On the other hand, people who use famous faces as a guide for their plastic surgeon are being rational about the process and attempting to give a concrete picture of what results they hope to achieve.
At one point, Matt says:
Plastic surgery gave me my life back It’s a different kind of cure. When those blinds were pulled up from my eyes, I saw everything in a new light, and now I walk with my head held high The worst thing was waiting for the minimal swelling to go down I just wanted my face to be healed right away, but it takes time, and it’s frustrating when you’re not a patient person
They same thing applies to acquiring confidence and a strong sense of self. It’s painful, it takes time, and frustrating when you’re not a patient person.
Throw in the fact that a strong sense of self is not something that cultures built on self-sacrifice encourage and you can begin to understand what a huge challenge it is.
On the plus side, Mike and Matt, seemed to know what they wanted and they went out and got it. That’s a sign that they are well on their way to defining themselves and their own values. That’s a good thing. The fact that they want the best for themselves is evidence of self-esteem.
If they have unrealistic ideas about what a handsome face will get them, that is not entirely their own fault. Their elders can shower them with trite bromides like “beauty is only skin deep,” or “it’s what’s inside that counts” or any of the countless variations on that theme. But all they have to do is look around and they can see that life is often easier for the better looking.
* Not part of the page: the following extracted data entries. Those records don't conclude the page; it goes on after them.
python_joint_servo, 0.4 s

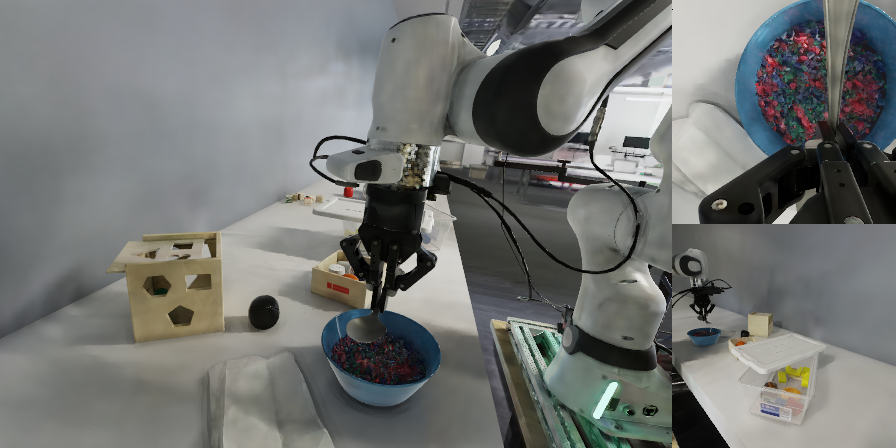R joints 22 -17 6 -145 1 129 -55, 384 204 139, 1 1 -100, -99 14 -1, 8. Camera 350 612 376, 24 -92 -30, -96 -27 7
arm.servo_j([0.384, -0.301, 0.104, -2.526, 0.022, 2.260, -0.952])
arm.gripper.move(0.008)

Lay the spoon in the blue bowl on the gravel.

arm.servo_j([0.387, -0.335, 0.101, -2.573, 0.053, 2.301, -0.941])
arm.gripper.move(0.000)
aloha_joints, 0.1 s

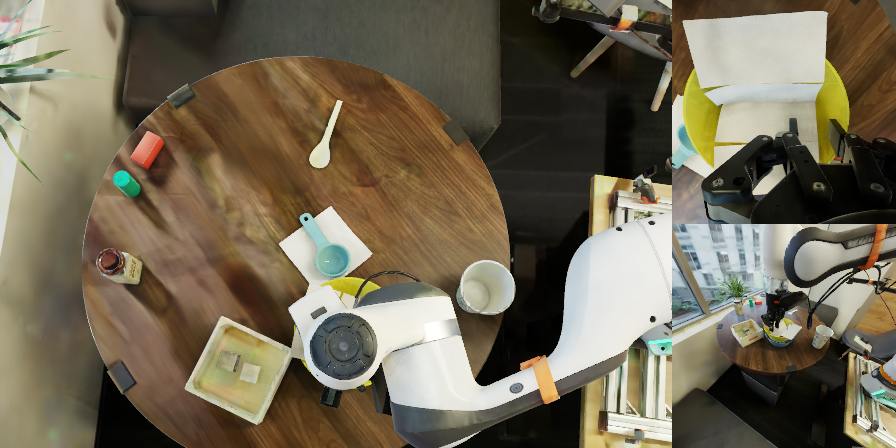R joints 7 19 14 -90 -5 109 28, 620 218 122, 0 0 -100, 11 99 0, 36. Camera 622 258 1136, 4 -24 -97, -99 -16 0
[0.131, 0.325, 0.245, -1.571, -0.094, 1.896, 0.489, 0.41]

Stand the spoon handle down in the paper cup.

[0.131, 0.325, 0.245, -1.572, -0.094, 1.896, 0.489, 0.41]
Beautiful people might be nice to you and might pretend that they see and value the “real person” inside of you. But it is not any fun being used to assuage the guilt of those to whom nature was more kind. Nor is it fun to keep your inner beauty hidden under and ugly skin. Why settle for being the object of their sympathy if some plastic surgery can help you to shine a light on their insecurities? After all, if your surgery is successful, you will have met a challenge that they never had to face.
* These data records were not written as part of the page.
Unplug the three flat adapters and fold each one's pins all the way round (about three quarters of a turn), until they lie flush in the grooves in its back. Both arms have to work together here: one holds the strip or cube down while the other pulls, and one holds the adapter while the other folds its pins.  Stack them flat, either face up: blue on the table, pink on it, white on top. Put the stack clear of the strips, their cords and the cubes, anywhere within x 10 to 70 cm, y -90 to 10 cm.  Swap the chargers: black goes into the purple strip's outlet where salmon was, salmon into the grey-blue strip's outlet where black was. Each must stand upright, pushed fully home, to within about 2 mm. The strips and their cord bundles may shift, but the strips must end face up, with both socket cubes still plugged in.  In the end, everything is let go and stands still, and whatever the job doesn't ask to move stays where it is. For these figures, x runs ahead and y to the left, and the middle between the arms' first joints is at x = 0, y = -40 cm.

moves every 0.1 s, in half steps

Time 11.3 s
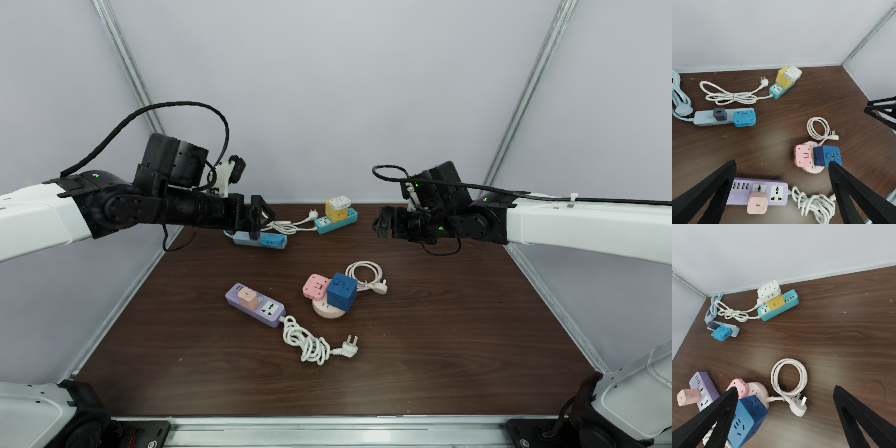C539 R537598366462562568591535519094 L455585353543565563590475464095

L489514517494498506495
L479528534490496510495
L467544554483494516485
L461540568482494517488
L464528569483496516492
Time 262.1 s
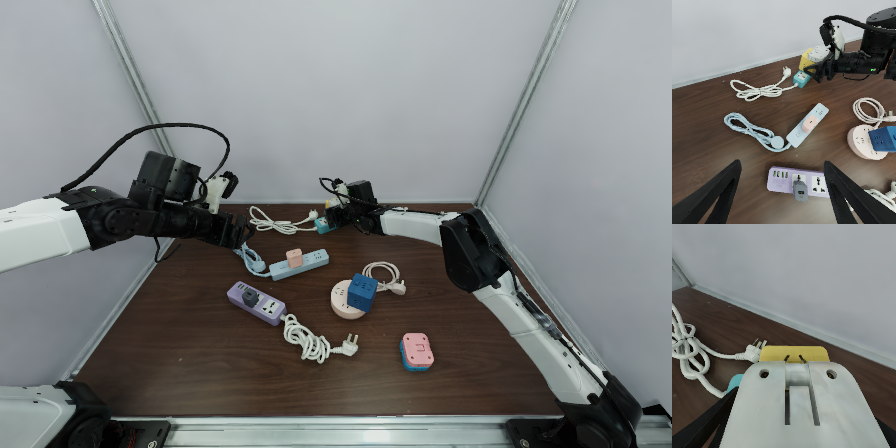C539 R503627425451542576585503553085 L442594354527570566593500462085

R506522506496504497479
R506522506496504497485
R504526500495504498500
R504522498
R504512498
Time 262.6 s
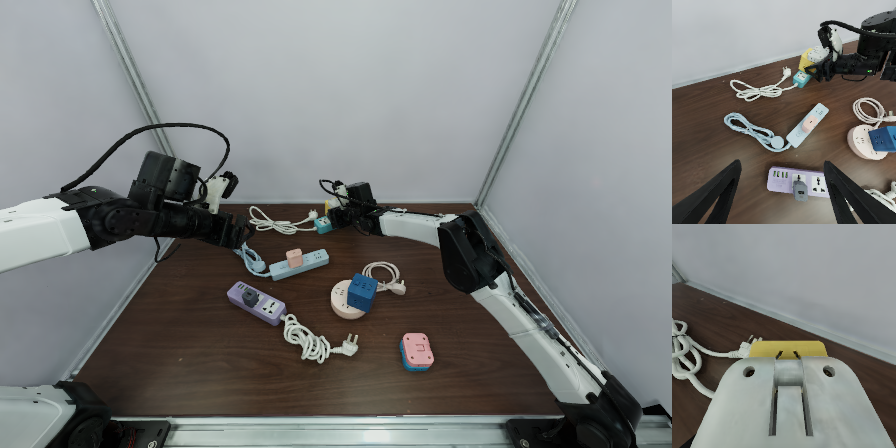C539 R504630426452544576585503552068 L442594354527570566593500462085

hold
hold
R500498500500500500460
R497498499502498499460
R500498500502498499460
You might also be competition. If the uglies of the world can be convinced to stay ugly, doesn’t that make a beautiful person’s beauty more rare and desirable? Perhaps that is why they keep telling you that that real beauty is inside. They want you to keep it there, hidden.
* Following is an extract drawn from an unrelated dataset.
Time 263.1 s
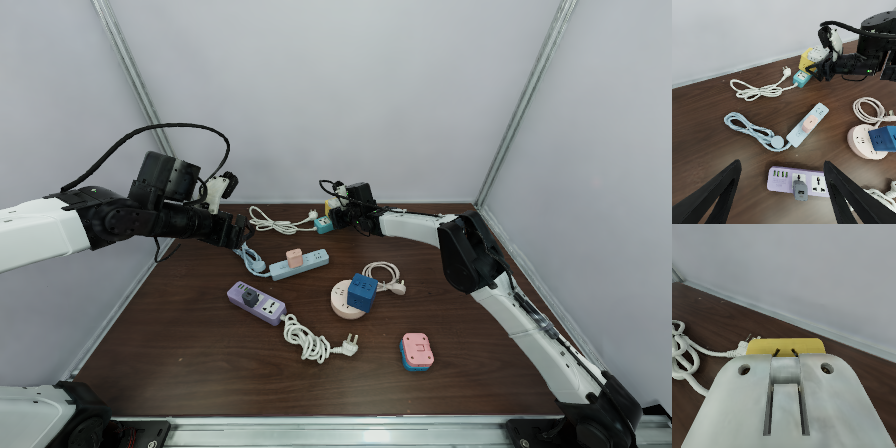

Good looks don’t last long and by themselves they don’t buy much that is long-lasting. But the confidence that these boys showed in defining a problem that our culture denies, setting a goal to fix the problem, defining their values, going out and getting what they value, and being able to rationally evaluate the results will buy them a lot!
All the factors that played into their decision to fix their faces came from inside. In their case, it seems that it was not from a lack of self-esteem that they had their surgery, but an expression of self-esteem. They wanted more respect than they were getting from others and they wanted to feel proud when they looked in the mirror.
It sounds like they succeeded. That builds confidence which makes them more attractive to others.